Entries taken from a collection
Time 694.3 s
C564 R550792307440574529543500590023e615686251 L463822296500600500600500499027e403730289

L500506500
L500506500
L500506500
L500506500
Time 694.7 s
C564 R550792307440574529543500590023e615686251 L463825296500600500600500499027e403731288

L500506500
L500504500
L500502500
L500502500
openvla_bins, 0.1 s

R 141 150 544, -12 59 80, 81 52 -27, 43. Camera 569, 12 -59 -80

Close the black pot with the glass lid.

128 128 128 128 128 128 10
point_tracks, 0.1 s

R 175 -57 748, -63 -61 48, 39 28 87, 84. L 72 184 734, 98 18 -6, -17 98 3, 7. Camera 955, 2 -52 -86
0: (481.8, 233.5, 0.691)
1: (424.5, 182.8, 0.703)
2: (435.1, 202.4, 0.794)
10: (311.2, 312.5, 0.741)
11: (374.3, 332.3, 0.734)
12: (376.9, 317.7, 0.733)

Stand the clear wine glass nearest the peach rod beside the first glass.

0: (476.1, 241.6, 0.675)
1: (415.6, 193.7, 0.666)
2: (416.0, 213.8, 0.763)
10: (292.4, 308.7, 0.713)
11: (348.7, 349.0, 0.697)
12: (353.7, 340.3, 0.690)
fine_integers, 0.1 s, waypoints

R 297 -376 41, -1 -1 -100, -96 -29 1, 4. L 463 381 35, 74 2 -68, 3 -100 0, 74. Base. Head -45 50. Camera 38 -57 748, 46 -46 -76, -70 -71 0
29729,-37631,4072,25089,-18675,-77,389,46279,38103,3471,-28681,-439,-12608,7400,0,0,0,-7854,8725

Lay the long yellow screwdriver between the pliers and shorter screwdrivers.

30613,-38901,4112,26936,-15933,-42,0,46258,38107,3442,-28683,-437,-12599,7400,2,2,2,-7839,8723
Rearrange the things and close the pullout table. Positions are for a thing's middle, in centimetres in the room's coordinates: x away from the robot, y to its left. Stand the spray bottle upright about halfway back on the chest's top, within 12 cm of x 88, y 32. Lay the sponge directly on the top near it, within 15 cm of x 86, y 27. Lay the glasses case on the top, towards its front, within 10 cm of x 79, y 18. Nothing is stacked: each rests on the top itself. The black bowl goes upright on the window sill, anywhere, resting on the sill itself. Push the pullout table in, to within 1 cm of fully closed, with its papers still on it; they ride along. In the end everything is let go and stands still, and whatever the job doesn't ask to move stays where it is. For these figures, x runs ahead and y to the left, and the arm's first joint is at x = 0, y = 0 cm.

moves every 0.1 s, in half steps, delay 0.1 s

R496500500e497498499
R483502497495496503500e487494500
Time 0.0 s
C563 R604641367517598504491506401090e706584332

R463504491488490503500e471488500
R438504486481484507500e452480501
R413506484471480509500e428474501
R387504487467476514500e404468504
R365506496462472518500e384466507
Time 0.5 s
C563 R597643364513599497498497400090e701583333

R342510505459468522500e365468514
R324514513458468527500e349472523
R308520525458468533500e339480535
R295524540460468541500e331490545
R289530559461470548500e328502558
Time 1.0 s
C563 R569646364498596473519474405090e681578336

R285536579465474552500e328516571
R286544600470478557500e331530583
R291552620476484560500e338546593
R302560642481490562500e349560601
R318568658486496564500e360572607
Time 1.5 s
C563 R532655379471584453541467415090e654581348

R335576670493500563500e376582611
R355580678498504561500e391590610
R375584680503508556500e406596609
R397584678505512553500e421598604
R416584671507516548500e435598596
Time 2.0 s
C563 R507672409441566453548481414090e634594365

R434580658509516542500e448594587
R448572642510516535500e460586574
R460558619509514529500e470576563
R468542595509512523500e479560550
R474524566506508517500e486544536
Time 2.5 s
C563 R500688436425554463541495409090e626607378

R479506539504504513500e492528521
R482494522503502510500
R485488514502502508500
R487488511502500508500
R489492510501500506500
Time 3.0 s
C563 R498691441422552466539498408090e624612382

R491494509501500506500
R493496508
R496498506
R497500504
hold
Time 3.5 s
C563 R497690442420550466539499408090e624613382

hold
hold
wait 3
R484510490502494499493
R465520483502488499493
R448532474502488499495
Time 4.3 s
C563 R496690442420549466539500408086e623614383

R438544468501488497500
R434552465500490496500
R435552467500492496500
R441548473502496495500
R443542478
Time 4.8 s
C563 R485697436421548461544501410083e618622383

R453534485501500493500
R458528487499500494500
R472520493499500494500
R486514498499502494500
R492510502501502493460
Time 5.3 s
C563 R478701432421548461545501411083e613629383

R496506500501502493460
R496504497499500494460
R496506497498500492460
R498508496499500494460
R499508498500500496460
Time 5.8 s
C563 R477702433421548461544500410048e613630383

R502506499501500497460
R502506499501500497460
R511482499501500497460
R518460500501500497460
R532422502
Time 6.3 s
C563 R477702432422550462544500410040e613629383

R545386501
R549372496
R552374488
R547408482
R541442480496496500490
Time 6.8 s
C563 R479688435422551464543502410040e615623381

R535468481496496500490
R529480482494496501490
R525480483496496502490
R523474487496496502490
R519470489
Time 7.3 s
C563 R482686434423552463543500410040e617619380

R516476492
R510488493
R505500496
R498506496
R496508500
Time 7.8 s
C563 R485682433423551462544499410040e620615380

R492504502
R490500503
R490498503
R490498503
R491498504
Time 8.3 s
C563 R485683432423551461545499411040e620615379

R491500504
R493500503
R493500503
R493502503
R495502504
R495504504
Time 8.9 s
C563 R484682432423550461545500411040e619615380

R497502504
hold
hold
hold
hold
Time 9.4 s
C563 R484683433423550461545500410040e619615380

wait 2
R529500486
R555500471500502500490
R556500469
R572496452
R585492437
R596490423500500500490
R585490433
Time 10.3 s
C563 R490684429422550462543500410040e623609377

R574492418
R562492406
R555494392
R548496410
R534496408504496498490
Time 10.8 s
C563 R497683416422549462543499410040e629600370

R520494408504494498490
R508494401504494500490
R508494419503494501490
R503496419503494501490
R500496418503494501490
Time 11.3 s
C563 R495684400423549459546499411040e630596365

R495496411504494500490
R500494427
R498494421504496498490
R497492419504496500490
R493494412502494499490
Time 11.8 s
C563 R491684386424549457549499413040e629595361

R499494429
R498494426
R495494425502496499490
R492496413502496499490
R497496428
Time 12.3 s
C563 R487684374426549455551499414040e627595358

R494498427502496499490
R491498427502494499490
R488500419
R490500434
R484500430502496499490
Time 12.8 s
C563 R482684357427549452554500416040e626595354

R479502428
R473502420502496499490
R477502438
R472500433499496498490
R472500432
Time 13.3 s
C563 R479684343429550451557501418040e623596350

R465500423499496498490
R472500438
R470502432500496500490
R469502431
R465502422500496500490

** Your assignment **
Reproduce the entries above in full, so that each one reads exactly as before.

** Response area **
Time 694.3 s
C564 R550792307440574529543500590023e615686251 L463822296500600500600500499027e403730289

L500506500
L500506500
L500506500
L500506500
Time 694.7 s
C564 R550792307440574529543500590023e615686251 L463825296500600500600500499027e403731288

L500506500
L500504500
L500502500
L500502500
openvla_bins, 0.1 s

R 141 150 544, -12 59 80, 81 52 -27, 43. Camera 569, 12 -59 -80

Close the black pot with the glass lid.

128 128 128 128 128 128 10
point_tracks, 0.1 s

R 175 -57 748, -63 -61 48, 39 28 87, 84. L 72 184 734, 98 18 -6, -17 98 3, 7. Camera 955, 2 -52 -86
0: (481.8, 233.5, 0.691)
1: (424.5, 182.8, 0.703)
2: (435.1, 202.4, 0.794)
10: (311.2, 312.5, 0.741)
11: (374.3, 332.3, 0.734)
12: (376.9, 317.7, 0.733)

Stand the clear wine glass nearest the peach rod beside the first glass.

0: (476.1, 241.6, 0.675)
1: (415.6, 193.7, 0.666)
2: (416.0, 213.8, 0.763)
10: (292.4, 308.7, 0.713)
11: (348.7, 349.0, 0.697)
12: (353.7, 340.3, 0.690)
fine_integers, 0.1 s, waypoints

R 297 -376 41, -1 -1 -100, -96 -29 1, 4. L 463 381 35, 74 2 -68, 3 -100 0, 74. Base. Head -45 50. Camera 38 -57 748, 46 -46 -76, -70 -71 0
29729,-37631,4072,25089,-18675,-77,389,46279,38103,3471,-28681,-439,-12608,7400,0,0,0,-7854,8725

Lay the long yellow screwdriver between the pliers and shorter screwdrivers.

30613,-38901,4112,26936,-15933,-42,0,46258,38107,3442,-28683,-437,-12599,7400,2,2,2,-7839,8723
Rearrange the things and close the pullout table. Positions are for a thing's middle, in centimetres in the room's coordinates: x away from the robot, y to its left. Stand the spray bottle upright about halfway back on the chest's top, within 12 cm of x 88, y 32. Lay the sponge directly on the top near it, within 15 cm of x 86, y 27. Lay the glasses case on the top, towards its front, within 10 cm of x 79, y 18. Nothing is stacked: each rests on the top itself. The black bowl goes upright on the window sill, anywhere, resting on the sill itself. Push the pullout table in, to within 1 cm of fully closed, with its papers still on it; they ride along. In the end everything is let go and stands still, and whatever the job doesn't ask to move stays where it is. For these figures, x runs ahead and y to the left, and the arm's first joint is at x = 0, y = 0 cm.

moves every 0.1 s, in half steps, delay 0.1 s

R496500500e497498499
R483502497495496503500e487494500
Time 0.0 s
C563 R604641367517598504491506401090e706584332

R463504491488490503500e471488500
R438504486481484507500e452480501
R413506484471480509500e428474501
R387504487467476514500e404468504
R365506496462472518500e384466507
Time 0.5 s
C563 R597643364513599497498497400090e701583333

R342510505459468522500e365468514
R324514513458468527500e349472523
R308520525458468533500e339480535
R295524540460468541500e331490545
R289530559461470548500e328502558
Time 1.0 s
C563 R569646364498596473519474405090e681578336

R285536579465474552500e328516571
R286544600470478557500e331530583
R291552620476484560500e338546593
R302560642481490562500e349560601
R318568658486496564500e360572607
Time 1.5 s
C563 R532655379471584453541467415090e654581348

R335576670493500563500e376582611
R355580678498504561500e391590610
R375584680503508556500e406596609
R397584678505512553500e421598604
R416584671507516548500e435598596
Time 2.0 s
C563 R507672409441566453548481414090e634594365

R434580658509516542500e448594587
R448572642510516535500e460586574
R460558619509514529500e470576563
R468542595509512523500e479560550
R474524566506508517500e486544536
Time 2.5 s
C563 R500688436425554463541495409090e626607378

R479506539504504513500e492528521
R482494522503502510500
R485488514502502508500
R487488511502500508500
R489492510501500506500
Time 3.0 s
C563 R498691441422552466539498408090e624612382

R491494509501500506500
R493496508
R496498506
R497500504
hold
Time 3.5 s
C563 R497690442420550466539499408090e624613382

hold
hold
wait 3
R484510490502494499493
R465520483502488499493
R448532474502488499495
Time 4.3 s
C563 R496690442420549466539500408086e623614383

R438544468501488497500
R434552465500490496500
R435552467500492496500
R441548473502496495500
R443542478
Time 4.8 s
C563 R485697436421548461544501410083e618622383

R453534485501500493500
R458528487499500494500
R472520493499500494500
R486514498499502494500
R492510502501502493460
Time 5.3 s
C563 R478701432421548461545501411083e613629383

R496506500501502493460
R496504497499500494460
R496506497498500492460
R498508496499500494460
R499508498500500496460
Time 5.8 s
C563 R477702433421548461544500410048e613630383

R502506499501500497460
R502506499501500497460
R511482499501500497460
R518460500501500497460
R532422502
Time 6.3 s
C563 R477702432422550462544500410040e613629383

R545386501
R549372496
R552374488
R547408482
R541442480496496500490
Time 6.8 s
C563 R479688435422551464543502410040e615623381

R535468481496496500490
R529480482494496501490
R525480483496496502490
R523474487496496502490
R519470489
Time 7.3 s
C563 R482686434423552463543500410040e617619380

R516476492
R510488493
R505500496
R498506496
R496508500
Time 7.8 s
C563 R485682433423551462544499410040e620615380

R492504502
R490500503
R490498503
R490498503
R491498504
Time 8.3 s
C563 R485683432423551461545499411040e620615379

R491500504
R493500503
R493500503
R493502503
R495502504
R495504504
Time 8.9 s
C563 R484682432423550461545500411040e619615380

R497502504
hold
hold
hold
hold
Time 9.4 s
C563 R484683433423550461545500410040e619615380

wait 2
R529500486
R555500471500502500490
R556500469
R572496452
R585492437
R596490423500500500490
R585490433
Time 10.3 s
C563 R490684429422550462543500410040e623609377

R574492418
R562492406
R555494392
R548496410
R534496408504496498490
Time 10.8 s
C563 R497683416422549462543499410040e629600370

R520494408504494498490
R508494401504494500490
R508494419503494501490
R503496419503494501490
R500496418503494501490
Time 11.3 s
C563 R495684400423549459546499411040e630596365

R495496411504494500490
R500494427
R498494421504496498490
R497492419504496500490
R493494412502494499490
Time 11.8 s
C563 R491684386424549457549499413040e629595361

R499494429
R498494426
R495494425502496499490
R492496413502496499490
R497496428
Time 12.3 s
C563 R487684374426549455551499414040e627595358

R494498427502496499490
R491498427502494499490
R488500419
R490500434
R484500430502496499490
Time 12.8 s
C563 R482684357427549452554500416040e626595354

R479502428
R473502420502496499490
R477502438
R472500433499496498490
R472500432
Time 13.3 s
C563 R479684343429550451557501418040e623596350

R465500423499496498490
R472500438
R470502432500496500490
R469502431
R465502422500496500490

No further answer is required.